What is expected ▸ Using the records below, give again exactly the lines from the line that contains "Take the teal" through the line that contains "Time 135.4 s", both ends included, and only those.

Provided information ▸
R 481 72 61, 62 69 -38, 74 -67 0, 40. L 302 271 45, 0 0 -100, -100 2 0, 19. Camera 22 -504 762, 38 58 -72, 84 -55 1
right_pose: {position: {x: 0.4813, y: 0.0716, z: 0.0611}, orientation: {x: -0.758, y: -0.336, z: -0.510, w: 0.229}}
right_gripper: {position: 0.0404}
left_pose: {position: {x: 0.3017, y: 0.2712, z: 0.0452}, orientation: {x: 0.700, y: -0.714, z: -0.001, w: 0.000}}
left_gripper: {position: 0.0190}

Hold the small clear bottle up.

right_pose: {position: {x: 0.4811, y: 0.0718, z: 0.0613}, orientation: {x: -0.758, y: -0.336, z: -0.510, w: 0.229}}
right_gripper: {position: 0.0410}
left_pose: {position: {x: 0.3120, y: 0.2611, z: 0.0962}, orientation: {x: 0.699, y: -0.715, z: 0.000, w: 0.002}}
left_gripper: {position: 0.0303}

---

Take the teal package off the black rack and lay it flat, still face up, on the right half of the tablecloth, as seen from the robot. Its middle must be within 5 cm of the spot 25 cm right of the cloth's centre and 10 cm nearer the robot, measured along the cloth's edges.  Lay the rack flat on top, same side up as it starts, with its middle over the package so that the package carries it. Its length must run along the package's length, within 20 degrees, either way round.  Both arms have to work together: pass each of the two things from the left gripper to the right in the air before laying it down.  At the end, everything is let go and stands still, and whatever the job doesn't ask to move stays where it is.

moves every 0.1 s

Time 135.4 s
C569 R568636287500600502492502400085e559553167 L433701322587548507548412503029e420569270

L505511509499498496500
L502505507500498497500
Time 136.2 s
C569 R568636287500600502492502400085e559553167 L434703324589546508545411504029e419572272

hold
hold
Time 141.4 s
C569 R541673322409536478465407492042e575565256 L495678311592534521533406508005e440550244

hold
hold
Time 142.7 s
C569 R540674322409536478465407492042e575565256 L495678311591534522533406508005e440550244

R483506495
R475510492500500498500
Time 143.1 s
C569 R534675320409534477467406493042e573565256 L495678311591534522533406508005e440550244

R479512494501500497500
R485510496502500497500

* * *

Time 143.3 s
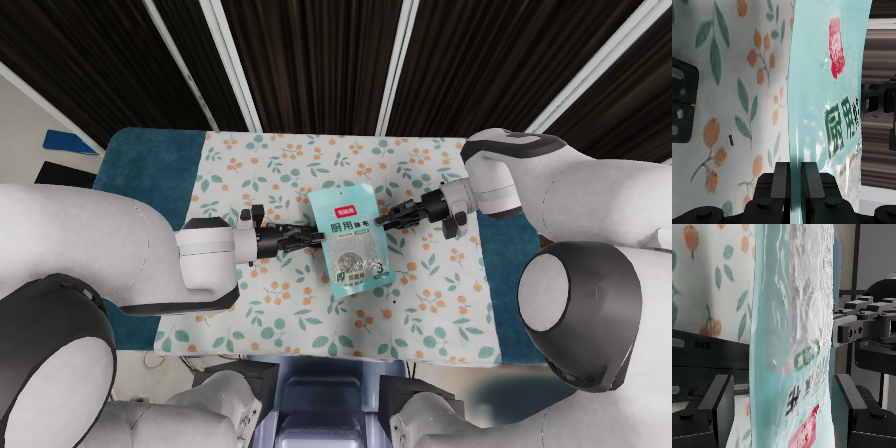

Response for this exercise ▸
Take the teal package off the black rack and lay it flat, still face up, on the right half of the tablecloth, as seen from the robot. Its middle must be within 5 cm of the spot 25 cm right of the cloth's centre and 10 cm nearer the robot, measured along the cloth's edges.  Lay the rack flat on top, same side up as it starts, with its middle over the package so that the package carries it. Its length must run along the package's length, within 20 degrees, either way round.  Both arms have to work together: pass each of the two things from the left gripper to the right in the air before laying it down.  At the end, everything is let go and stands still, and whatever the job doesn't ask to move stays where it is.

moves every 0.1 s

Time 135.4 s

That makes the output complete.